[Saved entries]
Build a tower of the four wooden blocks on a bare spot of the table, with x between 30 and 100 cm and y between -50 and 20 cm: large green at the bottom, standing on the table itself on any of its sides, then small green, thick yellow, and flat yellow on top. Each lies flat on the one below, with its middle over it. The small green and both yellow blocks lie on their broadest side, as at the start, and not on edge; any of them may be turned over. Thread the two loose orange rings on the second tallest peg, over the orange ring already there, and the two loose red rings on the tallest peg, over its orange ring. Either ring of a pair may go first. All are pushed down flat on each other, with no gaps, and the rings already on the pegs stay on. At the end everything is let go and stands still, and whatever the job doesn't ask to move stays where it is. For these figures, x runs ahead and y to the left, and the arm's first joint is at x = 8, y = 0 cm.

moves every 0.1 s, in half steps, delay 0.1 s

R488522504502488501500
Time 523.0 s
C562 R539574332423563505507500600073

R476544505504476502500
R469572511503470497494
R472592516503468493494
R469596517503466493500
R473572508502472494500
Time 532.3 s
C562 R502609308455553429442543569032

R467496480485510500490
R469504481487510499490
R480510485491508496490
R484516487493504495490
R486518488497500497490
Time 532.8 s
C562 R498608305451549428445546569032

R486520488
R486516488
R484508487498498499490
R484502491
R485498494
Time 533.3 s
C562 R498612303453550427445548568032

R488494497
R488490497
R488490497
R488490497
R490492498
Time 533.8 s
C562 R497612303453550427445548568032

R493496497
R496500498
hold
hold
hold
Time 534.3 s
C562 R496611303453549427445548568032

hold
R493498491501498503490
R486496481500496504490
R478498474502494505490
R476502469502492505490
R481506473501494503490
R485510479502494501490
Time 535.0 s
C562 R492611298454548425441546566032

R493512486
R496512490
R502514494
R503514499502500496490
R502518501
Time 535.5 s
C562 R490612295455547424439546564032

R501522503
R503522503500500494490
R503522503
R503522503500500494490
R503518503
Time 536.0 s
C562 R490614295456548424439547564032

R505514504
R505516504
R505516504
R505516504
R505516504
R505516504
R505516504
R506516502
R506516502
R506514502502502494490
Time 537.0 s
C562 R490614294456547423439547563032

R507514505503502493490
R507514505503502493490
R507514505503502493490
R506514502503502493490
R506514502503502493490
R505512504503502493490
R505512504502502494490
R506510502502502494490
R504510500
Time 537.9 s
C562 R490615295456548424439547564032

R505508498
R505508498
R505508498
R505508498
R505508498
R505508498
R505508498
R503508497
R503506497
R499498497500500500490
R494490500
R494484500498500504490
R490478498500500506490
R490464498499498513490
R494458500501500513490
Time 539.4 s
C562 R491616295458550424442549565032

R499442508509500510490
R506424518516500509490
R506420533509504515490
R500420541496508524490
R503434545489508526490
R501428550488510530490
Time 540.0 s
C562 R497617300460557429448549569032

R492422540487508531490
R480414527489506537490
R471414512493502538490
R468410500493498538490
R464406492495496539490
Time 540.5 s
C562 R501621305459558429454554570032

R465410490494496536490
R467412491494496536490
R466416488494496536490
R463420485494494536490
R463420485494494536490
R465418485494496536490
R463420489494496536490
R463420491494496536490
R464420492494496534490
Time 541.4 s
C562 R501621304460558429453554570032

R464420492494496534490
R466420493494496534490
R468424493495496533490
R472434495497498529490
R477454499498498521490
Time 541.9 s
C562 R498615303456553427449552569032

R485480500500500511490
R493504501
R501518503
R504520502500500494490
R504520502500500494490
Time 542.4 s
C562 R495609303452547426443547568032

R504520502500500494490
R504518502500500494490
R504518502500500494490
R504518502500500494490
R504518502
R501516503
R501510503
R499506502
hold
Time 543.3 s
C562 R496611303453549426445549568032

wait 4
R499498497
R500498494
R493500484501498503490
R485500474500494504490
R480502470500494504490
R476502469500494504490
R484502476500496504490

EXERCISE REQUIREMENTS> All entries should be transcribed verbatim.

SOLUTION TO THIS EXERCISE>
Build a tower of the four wooden blocks on a bare spot of the table, with x between 30 and 100 cm and y between -50 and 20 cm: large green at the bottom, standing on the table itself on any of its sides, then small green, thick yellow, and flat yellow on top. Each lies flat on the one below, with its middle over it. The small green and both yellow blocks lie on their broadest side, as at the start, and not on edge; any of them may be turned over. Thread the two loose orange rings on the second tallest peg, over the orange ring already there, and the two loose red rings on the tallest peg, over its orange ring. Either ring of a pair may go first. All are pushed down flat on each other, with no gaps, and the rings already on the pegs stay on. At the end everything is let go and stands still, and whatever the job doesn't ask to move stays where it is. For these figures, x runs ahead and y to the left, and the arm's first joint is at x = 8, y = 0 cm.

moves every 0.1 s, in half steps, delay 0.1 s

R488522504502488501500
Time 523.0 s
C562 R539574332423563505507500600073

R476544505504476502500
R469572511503470497494
R472592516503468493494
R469596517503466493500
R473572508502472494500
Time 532.3 s
C562 R502609308455553429442543569032

R467496480485510500490
R469504481487510499490
R480510485491508496490
R484516487493504495490
R486518488497500497490
Time 532.8 s
C562 R498608305451549428445546569032

R486520488
R486516488
R484508487498498499490
R484502491
R485498494
Time 533.3 s
C562 R498612303453550427445548568032

R488494497
R488490497
R488490497
R488490497
R490492498
Time 533.8 s
C562 R497612303453550427445548568032

R493496497
R496500498
hold
hold
hold
Time 534.3 s
C562 R496611303453549427445548568032

hold
R493498491501498503490
R486496481500496504490
R478498474502494505490
R476502469502492505490
R481506473501494503490
R485510479502494501490
Time 535.0 s
C562 R492611298454548425441546566032

R493512486
R496512490
R502514494
R503514499502500496490
R502518501
Time 535.5 s
C562 R490612295455547424439546564032

R501522503
R503522503500500494490
R503522503
R503522503500500494490
R503518503
Time 536.0 s
C562 R490614295456548424439547564032

R505514504
R505516504
R505516504
R505516504
R505516504
R505516504
R505516504
R506516502
R506516502
R506514502502502494490
Time 537.0 s
C562 R490614294456547423439547563032

R507514505503502493490
R507514505503502493490
R507514505503502493490
R506514502503502493490
R506514502503502493490
R505512504503502493490
R505512504502502494490
R506510502502502494490
R504510500
Time 537.9 s
C562 R490615295456548424439547564032

R505508498
R505508498
R505508498
R505508498
R505508498
R505508498
R505508498
R503508497
R503506497
R499498497500500500490
R494490500
R494484500498500504490
R490478498500500506490
R490464498499498513490
R494458500501500513490
Time 539.4 s
C562 R491616295458550424442549565032

R499442508509500510490
R506424518516500509490
R506420533509504515490
R500420541496508524490
R503434545489508526490
R501428550488510530490
Time 540.0 s
C562 R497617300460557429448549569032

R492422540487508531490
R480414527489506537490
R471414512493502538490
R468410500493498538490
R464406492495496539490
Time 540.5 s
C562 R501621305459558429454554570032

R465410490494496536490
R467412491494496536490
R466416488494496536490
R463420485494494536490
R463420485494494536490
R465418485494496536490
R463420489494496536490
R463420491494496536490
R464420492494496534490
Time 541.4 s
C562 R501621304460558429453554570032

R464420492494496534490
R466420493494496534490
R468424493495496533490
R472434495497498529490
R477454499498498521490
Time 541.9 s
C562 R498615303456553427449552569032

R485480500500500511490
R493504501
R501518503
R504520502500500494490
R504520502500500494490
Time 542.4 s
C562 R495609303452547426443547568032

R504520502500500494490
R504518502500500494490
R504518502500500494490
R504518502500500494490
R504518502
R501516503
R501510503
R499506502
hold
Time 543.3 s
C562 R496611303453549426445549568032

wait 4
R499498497
R500498494
R493500484501498503490
R485500474500494504490
R480502470500494504490
R476502469500494504490
R484502476500496504490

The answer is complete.